Tatsächlich kann die Aufarbeitung von Vergangenem aber auch verpflichtend sein. Mein bester Freund Hans erzählte mir von einigen Terrabyte-Festplatten mit  Fotos und Filmen, die sein lieber Vater der Familie vererbt hat. Die Menschen dokumentieren halt gern mehr oder wenig ausführlich ihr Leben und im Jenseits kann es ihnen ja ziemlich egal sein, wie intensiv das Dokumentierte später noch unter die Lupe genommen wird. Wenn man nur noch Asche ist, dann muss man sich auch nicht mehr ärgern: „Herrschaftszeiten, die ganze Fotografiererei und kein Schwein interessiert sich jetzt mehr dafür! Da hätte ich mir die Kathedralen ja gleich NUR anschauen können. Mensch!“

Fotobücher macht man, um die angenehmen Lebensevents sichtbar zu behalten. Für die unangenehmen Erlebnisse sind bei mir meistens Träume zuständig. Traum: Ich war in der Realschulzeit und hatte mal wieder vergessen, den Nachmittagsunterricht zu besuchen. Schlimme Befürchtungen kamen auf, dass ich deswegen den Abschluss nicht schaffen könnte. So einen Dreck träumt mein schuldbewusstes Hirn noch nach 50 Jahren. Geht’s noch? Vom Schmusen mit meiner ersten Freundin träume ich nie. Mein Traumhirn ist halt kein Genießer, sondern ein Sorgensafe, der sich gerne immer wieder mal öffnet, um zu zeigen, was er Ungutes angesammelt hat.

Also, wie man sieht: Es ist überhaupt nicht menschlich, nur im „Hier und Jetzt“ zu existieren. Das Hirn braucht den Vergleich mit der Vergangenheit. Es kann dann denken: „In den 80er war ich ein ein weitgehendst von Empathie befreiter Tropf. Inzwischen weiß ich, dass ich nicht der Nabel der Welt bin.“ Gut — insgeheim weiß ja jede/jeder von sich selbst, dass er/sie natürlich schon der Nabel der Welt ist. Wer soll es sonst sein? Man wird als ICH geboren, man stirbt als ICH, dazwischen denkt man als ICH. Daraus folgt: Nabel der Welt. Gegenstimmen?

Puh, das ist starker Tobak heute, wie man früher so schön sagte. Bin gerade etwas melancholisch drauf, aber doch ziemlich froh. Sehr froh sogar. Überschwenglich froh! Meine liebe Mama hatte nämlich vor einer Woche einen Schlaganfall, sie konnte plötzlich kein Wort mehr formulieren. Zum großen Glück war meine Schwester Cornelia gerade bei ihr und hat erkannt: Wir müssen sofort ins Krankenhaus! Dort hat man meine Mama sofort operiert, hat ihr ein Blutgerinnsel aus dem Kopf entfernt. Die Ärzte sprechen von einem medizinischen Wunder. Denn meine Mama kann nun, nach einigen Tagen in der Klinik, sogar wieder etwas besser sprechen als vor dem Schlaganfall. Es ist unfassbar! Nun kommt sie auf eine vierwöchige Kur ins niederbayerische Hinterland und freut sich sogar darauf.

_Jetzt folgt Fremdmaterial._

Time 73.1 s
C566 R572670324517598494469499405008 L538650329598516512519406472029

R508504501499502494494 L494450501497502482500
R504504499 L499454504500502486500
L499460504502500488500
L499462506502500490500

Diesmal also war nicht das „Bucklicht Männlein“ am Start (siehe auch Blog Nr. 323), sondern ein lichtdurchfluteter Schutzengel aus den gnädigen Sphären weit hinter dem Andromedanebel. Ja, den gibt es auch! Er kommt selten, aber wenn er kommt, dann tut er, was ein anständiger Schutzengel tun sollte. Abgesehen davon sollten sich Lichtwesen sowieso untereinander helfen. Meine Mama war nämlich mindestens 65 Jahre wie ein Engel für meine Schwestern und mich und meine beiden Töchter. Wenn es jemand verdient hat, gerettet zu werden, dann sie.